The plotting is both convoluted and boringly familiar: B loves Nate, but Nate has a thing for S, who is in turn attracted to new boy Danny, whose sister, Jen, adores S, and whose dad turns out to be an old flame of S's mother. Whenever this gets dull, local sleazebag Chuck – clearly a kind of J R Ewing in training – sexually assaults somebody (both S and Jen inside 20 screen minutes). I'm hoping this rather nasty plot device is underplayed in future episodes, not that I'm likely to be watching myself.

What distinguishes this most obviously from home-grown froth such as Hollyoaks or Skins is the money visibly sloshing around, which says something about the difference between the US and us. I don't think any British teen drama aimed at a mass audience could concentrate so unselfconsciously and unironically on the doings of the upper crust.

Actually, a little more self-consciousness and irony wouldn't do any harm.

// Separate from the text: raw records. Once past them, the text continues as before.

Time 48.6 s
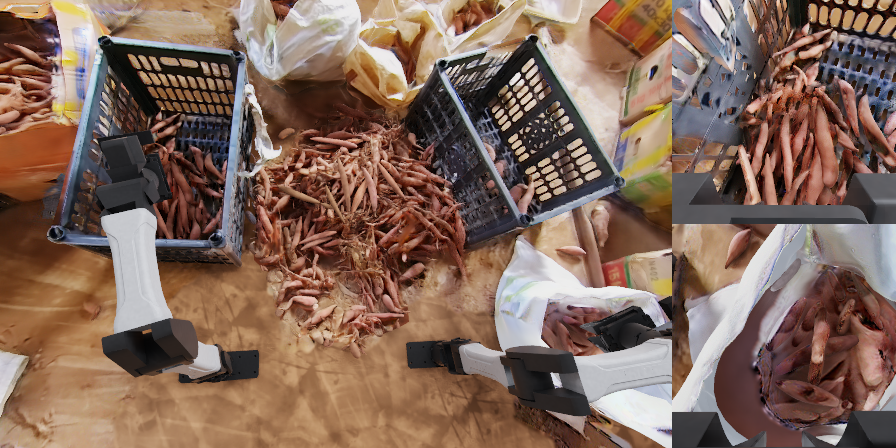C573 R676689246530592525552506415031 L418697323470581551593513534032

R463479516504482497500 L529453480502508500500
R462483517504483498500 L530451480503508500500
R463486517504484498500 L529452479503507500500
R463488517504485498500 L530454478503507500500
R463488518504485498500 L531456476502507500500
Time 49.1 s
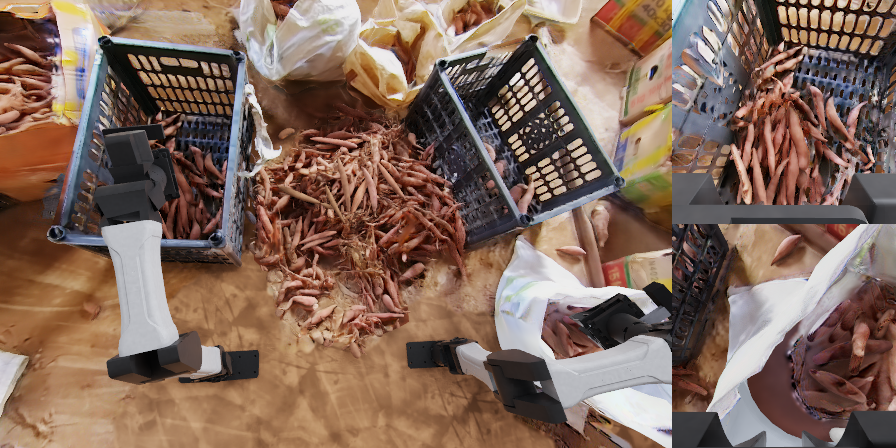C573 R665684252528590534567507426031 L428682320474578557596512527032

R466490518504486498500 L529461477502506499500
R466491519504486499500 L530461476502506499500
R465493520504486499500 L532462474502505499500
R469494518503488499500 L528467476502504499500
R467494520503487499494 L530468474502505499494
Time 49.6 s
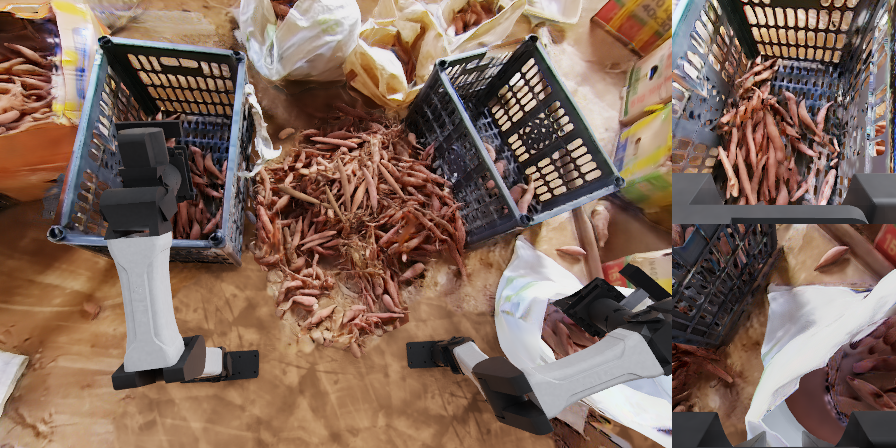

As it is, the series often verges on the unintentionally funny: occasional sequences of frantic text-messaging and the website device seem awkward, coming across as a faintly desperate attempt by the producers to show that they're "down with" what's "happening" with the "kids". There are other problems: at one point, Chuck, meeting S in a bar, cracked a joke about serving minors, which would have worked better if Blake Lively, who plays her, didn't look thirtyish. But this is a perpetual problem for teen dramas, as you'll know if, like me, you used to turn on Dawson's Creek just to snigger at the steady encroachment of male-pattern baldness on James van der Beek's supposedly 18-year-old hairline.

Meanwhile, Ashes to Ashes came to a sort of end, with Alex Drake (Keeley Hawes) thrust back in time to 1981, rushing to prevent her parents' murder, and failing. One problem here was that I couldn't work out what difference this was supposed to make to anything (given that we know this was all going on in her head, what effect could success have had?), and therefore couldn't get terribly worked up. The denouement did contain a twist: the bomb that killed her parents turned out to have been planted by Alex's father, bitter because her mother had found someone else. This was unexpected (to me, anyway), but also unconvincing, partly, I guess, for the simple reason that it was a resolution, and in real life those are rare.

But I don't suppose anybody watches Ashes to Ashes for the plot. You watch it for DI Gene Hunt and his old-school views on women, ethnic minorities and gays ("Our pillow-biting friends," as he amusingly referred to them here). By now, though, that particular joke has worn a little thin. You could feel the writers struggling to find new epithets, new ways of being outrageous, while also succumbing to an urge to sentimentalise him. If they'd had the nerve to make Hunt a good old-fashioned pig, instead of a softie at heart, I'd have liked the series better.